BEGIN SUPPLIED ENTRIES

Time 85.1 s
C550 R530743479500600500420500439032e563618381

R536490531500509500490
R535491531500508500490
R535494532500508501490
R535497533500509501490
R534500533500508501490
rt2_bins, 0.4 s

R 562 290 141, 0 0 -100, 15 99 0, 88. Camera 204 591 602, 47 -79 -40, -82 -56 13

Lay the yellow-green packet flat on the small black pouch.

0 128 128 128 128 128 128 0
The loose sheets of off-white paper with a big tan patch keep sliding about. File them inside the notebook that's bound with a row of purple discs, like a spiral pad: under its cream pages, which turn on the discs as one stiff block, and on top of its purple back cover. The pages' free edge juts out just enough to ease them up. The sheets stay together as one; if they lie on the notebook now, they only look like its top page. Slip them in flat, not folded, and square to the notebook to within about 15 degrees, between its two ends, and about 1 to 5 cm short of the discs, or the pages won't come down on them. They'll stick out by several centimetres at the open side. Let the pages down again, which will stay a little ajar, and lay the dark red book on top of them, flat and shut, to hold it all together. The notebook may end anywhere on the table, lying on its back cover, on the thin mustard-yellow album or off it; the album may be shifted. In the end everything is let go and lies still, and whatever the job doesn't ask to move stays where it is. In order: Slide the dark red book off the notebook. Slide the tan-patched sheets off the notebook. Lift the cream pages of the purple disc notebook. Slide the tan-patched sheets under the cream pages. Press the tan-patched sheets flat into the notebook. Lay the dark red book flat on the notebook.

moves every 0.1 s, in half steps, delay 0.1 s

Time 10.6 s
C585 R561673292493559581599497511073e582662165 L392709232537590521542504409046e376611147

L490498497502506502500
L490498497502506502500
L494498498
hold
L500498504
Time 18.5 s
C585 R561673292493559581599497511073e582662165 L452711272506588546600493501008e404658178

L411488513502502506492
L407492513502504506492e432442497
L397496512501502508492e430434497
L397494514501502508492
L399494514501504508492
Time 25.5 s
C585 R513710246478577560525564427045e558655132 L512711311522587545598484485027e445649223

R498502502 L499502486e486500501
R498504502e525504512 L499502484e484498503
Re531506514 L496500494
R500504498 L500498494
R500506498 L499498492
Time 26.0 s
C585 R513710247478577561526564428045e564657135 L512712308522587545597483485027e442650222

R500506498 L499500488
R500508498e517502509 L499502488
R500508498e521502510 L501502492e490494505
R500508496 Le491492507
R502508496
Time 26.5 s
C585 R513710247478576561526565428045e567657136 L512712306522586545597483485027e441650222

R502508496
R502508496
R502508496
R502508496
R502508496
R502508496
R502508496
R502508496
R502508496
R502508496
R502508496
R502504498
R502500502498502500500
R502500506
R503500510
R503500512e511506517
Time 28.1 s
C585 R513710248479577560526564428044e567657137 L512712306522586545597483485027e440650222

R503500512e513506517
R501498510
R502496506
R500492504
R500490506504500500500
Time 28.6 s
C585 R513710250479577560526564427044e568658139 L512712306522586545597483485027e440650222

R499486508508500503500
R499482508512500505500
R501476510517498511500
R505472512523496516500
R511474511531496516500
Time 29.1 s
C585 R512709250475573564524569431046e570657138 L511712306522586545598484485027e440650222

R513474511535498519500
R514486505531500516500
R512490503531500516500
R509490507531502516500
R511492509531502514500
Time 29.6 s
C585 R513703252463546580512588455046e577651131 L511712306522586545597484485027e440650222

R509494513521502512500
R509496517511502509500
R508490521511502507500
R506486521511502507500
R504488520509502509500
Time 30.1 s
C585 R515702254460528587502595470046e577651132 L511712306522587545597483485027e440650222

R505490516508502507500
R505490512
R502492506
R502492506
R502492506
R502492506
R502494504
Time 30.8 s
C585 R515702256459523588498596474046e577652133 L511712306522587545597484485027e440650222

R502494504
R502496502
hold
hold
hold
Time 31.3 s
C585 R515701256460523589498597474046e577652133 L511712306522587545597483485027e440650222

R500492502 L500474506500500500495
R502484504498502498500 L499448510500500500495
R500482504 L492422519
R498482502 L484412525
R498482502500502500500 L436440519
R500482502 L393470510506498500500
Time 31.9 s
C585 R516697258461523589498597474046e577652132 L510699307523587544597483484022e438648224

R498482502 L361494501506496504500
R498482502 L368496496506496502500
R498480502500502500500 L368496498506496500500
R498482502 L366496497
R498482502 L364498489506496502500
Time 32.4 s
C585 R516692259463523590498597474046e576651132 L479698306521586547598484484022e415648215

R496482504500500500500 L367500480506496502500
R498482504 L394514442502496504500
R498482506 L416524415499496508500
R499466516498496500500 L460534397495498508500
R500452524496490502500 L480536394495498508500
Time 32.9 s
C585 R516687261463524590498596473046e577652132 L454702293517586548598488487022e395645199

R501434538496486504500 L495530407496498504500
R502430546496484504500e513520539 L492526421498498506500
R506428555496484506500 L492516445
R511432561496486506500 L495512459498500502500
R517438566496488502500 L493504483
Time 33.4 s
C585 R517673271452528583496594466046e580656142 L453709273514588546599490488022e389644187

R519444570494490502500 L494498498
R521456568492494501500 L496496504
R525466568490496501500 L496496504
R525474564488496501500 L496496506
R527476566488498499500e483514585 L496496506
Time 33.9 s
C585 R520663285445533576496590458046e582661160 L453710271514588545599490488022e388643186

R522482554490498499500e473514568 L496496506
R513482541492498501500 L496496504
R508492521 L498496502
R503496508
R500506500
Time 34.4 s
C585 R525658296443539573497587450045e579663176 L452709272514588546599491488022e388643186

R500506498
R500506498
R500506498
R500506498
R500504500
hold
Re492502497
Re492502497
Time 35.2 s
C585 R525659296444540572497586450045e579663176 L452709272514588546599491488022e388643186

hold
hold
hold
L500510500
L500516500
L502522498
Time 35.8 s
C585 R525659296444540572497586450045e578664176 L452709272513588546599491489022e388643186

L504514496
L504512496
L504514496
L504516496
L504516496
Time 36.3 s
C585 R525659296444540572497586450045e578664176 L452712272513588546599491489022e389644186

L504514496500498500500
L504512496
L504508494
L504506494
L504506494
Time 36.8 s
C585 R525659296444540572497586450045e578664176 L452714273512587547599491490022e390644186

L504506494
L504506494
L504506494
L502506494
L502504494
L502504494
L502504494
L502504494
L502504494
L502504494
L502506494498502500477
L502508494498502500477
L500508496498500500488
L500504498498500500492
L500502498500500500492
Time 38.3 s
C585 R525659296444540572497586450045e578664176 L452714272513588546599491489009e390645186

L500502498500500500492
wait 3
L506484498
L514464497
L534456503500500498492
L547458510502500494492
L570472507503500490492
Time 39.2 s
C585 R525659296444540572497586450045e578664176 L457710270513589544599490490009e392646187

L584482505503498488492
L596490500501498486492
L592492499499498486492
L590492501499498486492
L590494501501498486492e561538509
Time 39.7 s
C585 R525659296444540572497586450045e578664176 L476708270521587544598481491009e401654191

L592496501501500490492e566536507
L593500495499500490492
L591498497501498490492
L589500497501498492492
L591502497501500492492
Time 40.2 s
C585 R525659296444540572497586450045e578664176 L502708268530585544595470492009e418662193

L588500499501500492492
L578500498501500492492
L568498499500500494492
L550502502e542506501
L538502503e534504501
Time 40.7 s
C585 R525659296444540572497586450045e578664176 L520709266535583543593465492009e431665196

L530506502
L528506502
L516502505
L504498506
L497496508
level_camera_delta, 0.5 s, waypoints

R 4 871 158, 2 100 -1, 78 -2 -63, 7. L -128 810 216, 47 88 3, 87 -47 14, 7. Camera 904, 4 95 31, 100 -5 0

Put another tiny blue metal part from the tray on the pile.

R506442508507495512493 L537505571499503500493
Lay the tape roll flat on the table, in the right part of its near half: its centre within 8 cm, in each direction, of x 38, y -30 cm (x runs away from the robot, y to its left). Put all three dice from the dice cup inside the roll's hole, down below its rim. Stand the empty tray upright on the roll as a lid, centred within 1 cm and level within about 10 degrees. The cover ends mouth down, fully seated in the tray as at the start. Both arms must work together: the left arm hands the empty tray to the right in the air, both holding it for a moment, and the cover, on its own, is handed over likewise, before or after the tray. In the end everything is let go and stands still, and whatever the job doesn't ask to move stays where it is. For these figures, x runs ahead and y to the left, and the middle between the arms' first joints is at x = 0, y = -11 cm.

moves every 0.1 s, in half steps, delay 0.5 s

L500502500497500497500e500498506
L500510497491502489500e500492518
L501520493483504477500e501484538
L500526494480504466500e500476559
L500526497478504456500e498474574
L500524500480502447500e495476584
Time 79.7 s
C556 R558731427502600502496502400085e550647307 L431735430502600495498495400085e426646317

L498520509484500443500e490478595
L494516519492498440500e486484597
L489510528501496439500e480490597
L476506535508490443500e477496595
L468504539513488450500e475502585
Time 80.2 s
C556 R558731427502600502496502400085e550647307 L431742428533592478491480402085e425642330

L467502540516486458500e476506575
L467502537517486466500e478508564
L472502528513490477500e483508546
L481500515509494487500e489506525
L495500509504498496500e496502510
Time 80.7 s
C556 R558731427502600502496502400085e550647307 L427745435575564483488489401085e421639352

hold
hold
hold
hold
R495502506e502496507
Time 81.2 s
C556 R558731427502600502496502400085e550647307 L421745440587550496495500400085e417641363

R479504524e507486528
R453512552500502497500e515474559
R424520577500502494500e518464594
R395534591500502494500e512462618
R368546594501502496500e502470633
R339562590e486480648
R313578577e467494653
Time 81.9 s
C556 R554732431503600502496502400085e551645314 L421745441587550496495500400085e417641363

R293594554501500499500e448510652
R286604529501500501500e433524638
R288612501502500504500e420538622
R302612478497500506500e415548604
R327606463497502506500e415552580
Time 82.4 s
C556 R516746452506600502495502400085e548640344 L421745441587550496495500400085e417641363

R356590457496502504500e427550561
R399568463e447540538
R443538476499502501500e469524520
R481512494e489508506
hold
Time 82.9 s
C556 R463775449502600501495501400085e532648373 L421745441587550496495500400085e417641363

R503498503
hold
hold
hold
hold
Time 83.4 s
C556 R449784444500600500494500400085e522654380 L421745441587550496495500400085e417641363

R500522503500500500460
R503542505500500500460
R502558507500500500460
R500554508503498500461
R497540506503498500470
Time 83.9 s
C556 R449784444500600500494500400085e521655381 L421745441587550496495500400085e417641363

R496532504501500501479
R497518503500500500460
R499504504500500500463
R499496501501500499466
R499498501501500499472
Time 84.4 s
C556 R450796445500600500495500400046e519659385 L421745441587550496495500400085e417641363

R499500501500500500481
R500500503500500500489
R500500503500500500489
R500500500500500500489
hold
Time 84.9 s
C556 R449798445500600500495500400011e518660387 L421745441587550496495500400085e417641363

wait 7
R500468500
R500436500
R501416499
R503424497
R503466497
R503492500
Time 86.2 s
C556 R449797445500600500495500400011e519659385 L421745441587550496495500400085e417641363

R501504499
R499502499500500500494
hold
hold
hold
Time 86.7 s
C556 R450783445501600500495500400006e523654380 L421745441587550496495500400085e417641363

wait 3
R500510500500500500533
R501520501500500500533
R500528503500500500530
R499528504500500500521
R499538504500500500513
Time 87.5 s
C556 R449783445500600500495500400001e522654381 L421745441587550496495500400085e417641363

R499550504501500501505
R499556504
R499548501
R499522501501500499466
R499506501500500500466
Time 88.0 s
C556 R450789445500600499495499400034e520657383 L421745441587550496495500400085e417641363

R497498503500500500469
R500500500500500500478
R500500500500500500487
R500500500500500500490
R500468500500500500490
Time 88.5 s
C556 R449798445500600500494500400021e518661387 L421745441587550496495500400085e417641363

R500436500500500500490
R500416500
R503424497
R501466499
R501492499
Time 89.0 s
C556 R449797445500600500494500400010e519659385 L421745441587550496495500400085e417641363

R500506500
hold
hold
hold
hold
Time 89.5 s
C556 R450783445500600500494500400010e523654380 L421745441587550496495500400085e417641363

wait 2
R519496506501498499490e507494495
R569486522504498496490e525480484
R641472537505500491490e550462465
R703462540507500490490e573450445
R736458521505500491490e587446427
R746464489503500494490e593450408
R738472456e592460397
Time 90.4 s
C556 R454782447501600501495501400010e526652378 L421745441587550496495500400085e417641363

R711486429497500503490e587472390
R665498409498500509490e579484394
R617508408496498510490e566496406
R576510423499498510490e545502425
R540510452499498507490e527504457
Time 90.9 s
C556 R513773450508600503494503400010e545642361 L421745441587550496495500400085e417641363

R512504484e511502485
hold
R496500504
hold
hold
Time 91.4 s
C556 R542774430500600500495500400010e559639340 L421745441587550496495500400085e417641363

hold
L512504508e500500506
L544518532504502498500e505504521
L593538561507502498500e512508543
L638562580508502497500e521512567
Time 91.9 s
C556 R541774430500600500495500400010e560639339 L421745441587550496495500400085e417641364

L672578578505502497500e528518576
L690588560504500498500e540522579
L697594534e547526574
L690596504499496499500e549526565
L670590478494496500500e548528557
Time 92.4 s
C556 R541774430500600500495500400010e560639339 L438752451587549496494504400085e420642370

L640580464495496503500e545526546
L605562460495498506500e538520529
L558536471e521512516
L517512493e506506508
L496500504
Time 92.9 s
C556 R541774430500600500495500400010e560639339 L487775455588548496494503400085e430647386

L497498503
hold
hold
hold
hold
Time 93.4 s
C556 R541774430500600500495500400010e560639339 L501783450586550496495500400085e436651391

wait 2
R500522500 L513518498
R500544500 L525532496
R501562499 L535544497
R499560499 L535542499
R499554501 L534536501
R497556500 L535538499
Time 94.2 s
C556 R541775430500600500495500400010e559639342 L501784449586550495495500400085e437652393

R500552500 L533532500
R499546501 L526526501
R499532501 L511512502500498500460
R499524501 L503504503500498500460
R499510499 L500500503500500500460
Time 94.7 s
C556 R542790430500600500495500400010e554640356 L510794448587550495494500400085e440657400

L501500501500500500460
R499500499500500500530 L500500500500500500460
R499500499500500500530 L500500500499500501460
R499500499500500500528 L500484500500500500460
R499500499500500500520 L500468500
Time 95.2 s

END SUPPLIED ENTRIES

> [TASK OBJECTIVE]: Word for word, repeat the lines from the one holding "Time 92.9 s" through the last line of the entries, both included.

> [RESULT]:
Time 92.9 s
C556 R541774430500600500495500400010e560639339 L487775455588548496494503400085e430647386

L497498503
hold
hold
hold
hold
Time 93.4 s
C556 R541774430500600500495500400010e560639339 L501783450586550496495500400085e436651391

wait 2
R500522500 L513518498
R500544500 L525532496
R501562499 L535544497
R499560499 L535542499
R499554501 L534536501
R497556500 L535538499
Time 94.2 s
C556 R541775430500600500495500400010e559639342 L501784449586550495495500400085e437652393

R500552500 L533532500
R499546501 L526526501
R499532501 L511512502500498500460
R499524501 L503504503500498500460
R499510499 L500500503500500500460
Time 94.7 s
C556 R542790430500600500495500400010e554640356 L510794448587550495494500400085e440657400

L501500501500500500460
R499500499500500500530 L500500500500500500460
R499500499500500500530 L500500500499500501460
R499500499500500500528 L500484500500500500460
R499500499500500500520 L500468500
Time 95.2 s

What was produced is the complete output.